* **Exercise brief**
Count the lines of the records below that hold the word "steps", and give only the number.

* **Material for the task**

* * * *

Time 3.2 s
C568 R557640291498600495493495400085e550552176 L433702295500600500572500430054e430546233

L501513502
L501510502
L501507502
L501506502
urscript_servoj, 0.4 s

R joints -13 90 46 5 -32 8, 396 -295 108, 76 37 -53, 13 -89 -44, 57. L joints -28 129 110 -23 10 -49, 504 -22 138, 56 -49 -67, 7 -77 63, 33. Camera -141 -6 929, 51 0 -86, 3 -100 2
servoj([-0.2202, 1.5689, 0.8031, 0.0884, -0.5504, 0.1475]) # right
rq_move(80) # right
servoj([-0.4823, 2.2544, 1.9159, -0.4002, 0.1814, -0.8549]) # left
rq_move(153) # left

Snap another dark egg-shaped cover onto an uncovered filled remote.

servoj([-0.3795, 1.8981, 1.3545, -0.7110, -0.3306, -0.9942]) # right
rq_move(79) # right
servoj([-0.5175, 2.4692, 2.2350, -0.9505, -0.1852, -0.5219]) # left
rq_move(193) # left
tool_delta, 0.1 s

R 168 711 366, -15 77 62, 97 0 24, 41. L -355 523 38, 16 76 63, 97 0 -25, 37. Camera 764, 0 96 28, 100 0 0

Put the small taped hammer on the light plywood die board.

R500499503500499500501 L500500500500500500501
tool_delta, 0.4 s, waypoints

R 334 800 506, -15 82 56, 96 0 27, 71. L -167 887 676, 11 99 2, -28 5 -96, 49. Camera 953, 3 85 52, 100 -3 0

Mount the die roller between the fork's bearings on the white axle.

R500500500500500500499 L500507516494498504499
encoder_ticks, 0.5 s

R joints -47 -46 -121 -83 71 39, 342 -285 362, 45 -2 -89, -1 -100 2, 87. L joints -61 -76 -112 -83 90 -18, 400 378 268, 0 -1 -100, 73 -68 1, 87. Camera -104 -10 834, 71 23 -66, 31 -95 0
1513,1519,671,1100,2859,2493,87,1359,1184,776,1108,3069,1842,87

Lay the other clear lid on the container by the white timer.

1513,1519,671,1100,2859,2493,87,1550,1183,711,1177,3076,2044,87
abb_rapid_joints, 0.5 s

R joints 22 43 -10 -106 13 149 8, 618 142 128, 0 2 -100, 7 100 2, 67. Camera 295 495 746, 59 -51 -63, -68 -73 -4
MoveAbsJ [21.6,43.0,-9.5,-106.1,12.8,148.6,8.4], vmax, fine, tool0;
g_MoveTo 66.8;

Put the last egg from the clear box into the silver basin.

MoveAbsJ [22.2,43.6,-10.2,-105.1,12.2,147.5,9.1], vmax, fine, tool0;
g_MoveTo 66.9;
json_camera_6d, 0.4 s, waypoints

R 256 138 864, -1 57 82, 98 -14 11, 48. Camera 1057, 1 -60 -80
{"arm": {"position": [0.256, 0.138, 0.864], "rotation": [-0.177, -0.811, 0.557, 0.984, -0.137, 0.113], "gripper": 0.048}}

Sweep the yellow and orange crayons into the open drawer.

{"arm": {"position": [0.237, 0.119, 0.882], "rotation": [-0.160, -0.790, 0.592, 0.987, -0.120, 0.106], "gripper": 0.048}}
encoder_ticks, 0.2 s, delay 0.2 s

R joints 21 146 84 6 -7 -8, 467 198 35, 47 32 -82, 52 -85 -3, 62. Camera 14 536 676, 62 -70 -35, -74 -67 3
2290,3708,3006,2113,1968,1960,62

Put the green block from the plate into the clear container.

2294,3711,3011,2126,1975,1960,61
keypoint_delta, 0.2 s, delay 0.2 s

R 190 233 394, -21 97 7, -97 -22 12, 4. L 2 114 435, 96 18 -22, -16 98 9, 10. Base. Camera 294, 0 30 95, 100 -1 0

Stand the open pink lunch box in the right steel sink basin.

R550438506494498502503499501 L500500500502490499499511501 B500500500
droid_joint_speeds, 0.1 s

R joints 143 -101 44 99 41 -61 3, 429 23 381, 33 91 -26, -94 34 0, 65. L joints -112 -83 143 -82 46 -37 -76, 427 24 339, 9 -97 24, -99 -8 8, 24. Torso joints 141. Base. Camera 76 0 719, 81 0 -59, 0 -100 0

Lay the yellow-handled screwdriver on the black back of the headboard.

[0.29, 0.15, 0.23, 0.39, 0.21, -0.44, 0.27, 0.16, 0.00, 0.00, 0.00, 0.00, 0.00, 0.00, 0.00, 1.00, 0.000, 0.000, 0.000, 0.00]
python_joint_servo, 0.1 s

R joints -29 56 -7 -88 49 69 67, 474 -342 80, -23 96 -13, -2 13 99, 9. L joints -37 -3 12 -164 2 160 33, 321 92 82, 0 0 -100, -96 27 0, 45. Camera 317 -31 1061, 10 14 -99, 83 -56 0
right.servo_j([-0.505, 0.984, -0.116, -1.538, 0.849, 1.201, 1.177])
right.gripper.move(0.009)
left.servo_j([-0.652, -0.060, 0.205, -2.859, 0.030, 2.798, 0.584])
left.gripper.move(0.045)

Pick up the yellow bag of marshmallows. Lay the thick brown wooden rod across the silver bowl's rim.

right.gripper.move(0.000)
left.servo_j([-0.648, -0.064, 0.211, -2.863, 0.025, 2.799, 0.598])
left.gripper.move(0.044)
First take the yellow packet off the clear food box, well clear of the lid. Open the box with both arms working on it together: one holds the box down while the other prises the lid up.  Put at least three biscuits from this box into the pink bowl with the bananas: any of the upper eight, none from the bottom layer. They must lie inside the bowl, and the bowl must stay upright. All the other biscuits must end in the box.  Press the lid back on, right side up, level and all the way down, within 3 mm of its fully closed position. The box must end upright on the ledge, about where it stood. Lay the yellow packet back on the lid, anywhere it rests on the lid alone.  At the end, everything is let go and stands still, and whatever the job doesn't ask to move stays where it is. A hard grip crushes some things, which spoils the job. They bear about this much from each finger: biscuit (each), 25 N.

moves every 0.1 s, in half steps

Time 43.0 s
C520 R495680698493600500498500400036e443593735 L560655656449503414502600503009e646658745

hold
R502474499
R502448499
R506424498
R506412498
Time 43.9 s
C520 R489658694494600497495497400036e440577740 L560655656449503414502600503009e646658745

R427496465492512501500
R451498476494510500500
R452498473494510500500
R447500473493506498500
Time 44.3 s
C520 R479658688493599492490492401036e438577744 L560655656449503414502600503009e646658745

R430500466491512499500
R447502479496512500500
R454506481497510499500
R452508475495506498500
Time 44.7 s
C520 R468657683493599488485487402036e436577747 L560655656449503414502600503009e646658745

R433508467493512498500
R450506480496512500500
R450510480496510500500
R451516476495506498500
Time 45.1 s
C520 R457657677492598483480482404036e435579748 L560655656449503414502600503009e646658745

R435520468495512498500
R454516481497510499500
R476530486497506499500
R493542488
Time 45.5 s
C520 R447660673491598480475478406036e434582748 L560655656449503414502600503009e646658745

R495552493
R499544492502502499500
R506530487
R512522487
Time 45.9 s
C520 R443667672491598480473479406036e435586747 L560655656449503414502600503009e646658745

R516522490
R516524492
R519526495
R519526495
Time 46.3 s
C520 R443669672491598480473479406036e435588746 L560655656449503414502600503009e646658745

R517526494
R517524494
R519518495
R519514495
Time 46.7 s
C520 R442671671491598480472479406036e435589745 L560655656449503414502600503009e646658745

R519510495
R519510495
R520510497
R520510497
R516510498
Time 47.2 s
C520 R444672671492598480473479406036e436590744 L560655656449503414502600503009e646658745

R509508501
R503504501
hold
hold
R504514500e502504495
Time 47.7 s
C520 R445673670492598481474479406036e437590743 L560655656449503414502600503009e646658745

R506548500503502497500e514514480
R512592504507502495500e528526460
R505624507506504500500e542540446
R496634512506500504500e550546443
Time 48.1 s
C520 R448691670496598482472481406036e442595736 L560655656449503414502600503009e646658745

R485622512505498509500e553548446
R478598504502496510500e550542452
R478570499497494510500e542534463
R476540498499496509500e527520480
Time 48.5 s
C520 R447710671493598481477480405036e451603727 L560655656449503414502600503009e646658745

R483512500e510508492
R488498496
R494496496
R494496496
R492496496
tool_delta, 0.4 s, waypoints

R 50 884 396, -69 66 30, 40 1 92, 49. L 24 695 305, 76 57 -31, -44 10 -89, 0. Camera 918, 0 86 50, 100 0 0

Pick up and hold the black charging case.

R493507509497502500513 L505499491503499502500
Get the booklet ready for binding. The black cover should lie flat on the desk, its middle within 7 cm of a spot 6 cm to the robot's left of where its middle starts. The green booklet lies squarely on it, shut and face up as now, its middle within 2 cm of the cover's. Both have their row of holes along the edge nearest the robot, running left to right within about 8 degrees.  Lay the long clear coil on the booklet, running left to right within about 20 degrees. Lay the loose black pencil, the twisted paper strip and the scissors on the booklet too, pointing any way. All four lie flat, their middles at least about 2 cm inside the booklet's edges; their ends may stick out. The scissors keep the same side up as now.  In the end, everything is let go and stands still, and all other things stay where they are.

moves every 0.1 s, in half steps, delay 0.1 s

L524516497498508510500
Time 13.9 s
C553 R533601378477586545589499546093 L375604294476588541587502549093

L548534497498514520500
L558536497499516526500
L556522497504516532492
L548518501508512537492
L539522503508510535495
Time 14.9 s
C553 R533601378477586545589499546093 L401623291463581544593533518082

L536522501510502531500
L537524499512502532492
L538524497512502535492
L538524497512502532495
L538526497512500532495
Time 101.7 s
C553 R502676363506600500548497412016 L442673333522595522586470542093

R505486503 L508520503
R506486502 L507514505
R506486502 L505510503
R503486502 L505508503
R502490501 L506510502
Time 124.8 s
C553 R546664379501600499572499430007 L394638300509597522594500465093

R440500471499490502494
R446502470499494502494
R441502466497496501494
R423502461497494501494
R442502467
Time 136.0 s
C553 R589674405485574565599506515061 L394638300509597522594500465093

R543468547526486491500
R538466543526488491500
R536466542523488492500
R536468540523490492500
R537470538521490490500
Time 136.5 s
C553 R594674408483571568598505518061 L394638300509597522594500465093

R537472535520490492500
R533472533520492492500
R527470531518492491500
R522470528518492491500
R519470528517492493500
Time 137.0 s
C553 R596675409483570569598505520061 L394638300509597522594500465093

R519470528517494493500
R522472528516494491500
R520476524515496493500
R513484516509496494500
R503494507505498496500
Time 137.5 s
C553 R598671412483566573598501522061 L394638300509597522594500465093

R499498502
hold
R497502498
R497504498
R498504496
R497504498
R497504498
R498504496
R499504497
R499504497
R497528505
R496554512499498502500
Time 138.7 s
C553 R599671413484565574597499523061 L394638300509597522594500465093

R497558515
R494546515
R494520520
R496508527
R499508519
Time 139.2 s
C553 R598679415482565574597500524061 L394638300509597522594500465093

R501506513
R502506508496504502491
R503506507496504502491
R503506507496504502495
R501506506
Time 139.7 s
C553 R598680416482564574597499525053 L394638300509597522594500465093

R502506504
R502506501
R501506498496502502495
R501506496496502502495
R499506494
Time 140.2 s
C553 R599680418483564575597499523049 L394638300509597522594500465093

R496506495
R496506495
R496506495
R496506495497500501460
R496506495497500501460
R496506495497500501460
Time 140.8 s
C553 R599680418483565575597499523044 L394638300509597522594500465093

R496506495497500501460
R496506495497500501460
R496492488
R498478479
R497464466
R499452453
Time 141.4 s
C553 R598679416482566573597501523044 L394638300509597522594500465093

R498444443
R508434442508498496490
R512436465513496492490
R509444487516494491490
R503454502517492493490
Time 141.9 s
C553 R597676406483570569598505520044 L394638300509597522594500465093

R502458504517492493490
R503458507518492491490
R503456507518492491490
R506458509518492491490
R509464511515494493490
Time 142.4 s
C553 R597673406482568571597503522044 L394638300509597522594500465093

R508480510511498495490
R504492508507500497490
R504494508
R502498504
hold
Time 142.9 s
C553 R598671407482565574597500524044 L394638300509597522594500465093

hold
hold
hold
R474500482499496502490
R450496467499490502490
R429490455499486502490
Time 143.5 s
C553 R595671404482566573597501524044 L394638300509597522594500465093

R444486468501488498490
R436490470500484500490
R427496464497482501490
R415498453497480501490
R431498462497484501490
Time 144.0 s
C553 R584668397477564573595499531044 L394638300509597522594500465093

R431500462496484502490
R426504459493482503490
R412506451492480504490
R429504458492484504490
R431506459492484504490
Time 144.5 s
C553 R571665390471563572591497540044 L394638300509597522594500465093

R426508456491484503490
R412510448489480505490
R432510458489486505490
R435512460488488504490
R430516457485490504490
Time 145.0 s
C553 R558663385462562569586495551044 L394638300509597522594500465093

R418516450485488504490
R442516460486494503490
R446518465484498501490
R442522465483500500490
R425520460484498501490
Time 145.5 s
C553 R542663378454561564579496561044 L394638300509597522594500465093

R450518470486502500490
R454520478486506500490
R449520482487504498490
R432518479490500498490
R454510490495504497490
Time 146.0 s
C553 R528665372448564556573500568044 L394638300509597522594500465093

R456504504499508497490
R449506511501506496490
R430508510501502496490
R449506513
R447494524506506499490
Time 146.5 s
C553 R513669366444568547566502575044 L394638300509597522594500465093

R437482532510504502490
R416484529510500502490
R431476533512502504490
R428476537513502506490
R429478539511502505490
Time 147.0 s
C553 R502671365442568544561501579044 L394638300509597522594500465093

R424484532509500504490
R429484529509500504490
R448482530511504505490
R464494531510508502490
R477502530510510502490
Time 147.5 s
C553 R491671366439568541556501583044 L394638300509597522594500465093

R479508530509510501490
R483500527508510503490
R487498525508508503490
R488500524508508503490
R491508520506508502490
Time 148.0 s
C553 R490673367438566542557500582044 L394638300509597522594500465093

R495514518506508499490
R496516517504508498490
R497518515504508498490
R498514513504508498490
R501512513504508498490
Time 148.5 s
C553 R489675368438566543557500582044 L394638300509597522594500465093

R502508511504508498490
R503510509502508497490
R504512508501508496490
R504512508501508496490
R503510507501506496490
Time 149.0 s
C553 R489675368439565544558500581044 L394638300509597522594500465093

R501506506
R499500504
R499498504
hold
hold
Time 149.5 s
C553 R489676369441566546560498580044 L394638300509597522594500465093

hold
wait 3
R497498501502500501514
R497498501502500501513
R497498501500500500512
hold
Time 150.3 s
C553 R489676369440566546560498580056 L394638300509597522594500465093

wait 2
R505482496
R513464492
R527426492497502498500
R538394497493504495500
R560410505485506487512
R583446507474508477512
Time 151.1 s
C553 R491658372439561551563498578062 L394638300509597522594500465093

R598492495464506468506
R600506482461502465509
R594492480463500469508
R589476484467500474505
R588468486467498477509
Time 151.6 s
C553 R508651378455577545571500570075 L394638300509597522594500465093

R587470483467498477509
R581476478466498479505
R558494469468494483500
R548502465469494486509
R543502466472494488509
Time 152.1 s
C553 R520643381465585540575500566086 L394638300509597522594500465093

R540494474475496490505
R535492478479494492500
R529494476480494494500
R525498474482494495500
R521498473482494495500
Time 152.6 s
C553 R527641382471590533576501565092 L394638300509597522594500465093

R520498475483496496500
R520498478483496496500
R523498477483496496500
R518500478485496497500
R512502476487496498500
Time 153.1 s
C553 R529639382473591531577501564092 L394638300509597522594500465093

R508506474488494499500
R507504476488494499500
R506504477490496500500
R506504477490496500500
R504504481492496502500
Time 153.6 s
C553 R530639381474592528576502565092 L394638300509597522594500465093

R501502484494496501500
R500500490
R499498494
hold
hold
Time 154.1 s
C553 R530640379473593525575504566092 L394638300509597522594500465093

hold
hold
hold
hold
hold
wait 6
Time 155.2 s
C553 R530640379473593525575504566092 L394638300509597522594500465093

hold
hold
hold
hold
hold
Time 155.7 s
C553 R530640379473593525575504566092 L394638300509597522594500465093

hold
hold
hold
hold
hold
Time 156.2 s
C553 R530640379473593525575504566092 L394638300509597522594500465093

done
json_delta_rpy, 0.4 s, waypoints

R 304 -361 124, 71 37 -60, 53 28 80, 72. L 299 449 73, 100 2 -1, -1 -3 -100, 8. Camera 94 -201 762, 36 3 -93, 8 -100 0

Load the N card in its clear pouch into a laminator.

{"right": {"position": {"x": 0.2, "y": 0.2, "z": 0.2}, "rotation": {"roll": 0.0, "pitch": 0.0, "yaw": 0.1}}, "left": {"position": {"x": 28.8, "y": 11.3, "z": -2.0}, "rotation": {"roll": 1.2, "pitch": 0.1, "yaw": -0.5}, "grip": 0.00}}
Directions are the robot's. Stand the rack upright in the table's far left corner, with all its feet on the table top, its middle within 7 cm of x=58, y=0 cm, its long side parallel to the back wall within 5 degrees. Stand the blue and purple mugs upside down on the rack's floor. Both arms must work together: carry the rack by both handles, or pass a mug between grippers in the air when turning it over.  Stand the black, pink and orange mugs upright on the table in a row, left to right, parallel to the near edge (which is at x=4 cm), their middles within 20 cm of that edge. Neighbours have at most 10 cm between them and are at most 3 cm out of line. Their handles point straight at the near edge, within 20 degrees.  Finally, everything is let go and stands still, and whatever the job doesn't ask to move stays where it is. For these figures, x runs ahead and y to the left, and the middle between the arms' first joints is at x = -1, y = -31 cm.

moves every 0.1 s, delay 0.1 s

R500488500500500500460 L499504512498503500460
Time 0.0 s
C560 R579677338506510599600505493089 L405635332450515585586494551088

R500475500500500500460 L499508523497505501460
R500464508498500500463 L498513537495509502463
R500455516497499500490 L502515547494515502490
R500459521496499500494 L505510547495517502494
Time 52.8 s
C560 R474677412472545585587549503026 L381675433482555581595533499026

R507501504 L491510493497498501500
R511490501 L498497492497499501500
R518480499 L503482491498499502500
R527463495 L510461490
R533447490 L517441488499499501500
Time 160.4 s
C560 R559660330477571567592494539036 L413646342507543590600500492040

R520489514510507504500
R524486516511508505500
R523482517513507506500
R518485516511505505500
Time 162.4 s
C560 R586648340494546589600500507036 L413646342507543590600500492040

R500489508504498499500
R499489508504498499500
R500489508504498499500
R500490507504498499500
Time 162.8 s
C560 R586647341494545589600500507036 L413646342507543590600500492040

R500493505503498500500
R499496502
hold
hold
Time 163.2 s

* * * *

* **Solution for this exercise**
2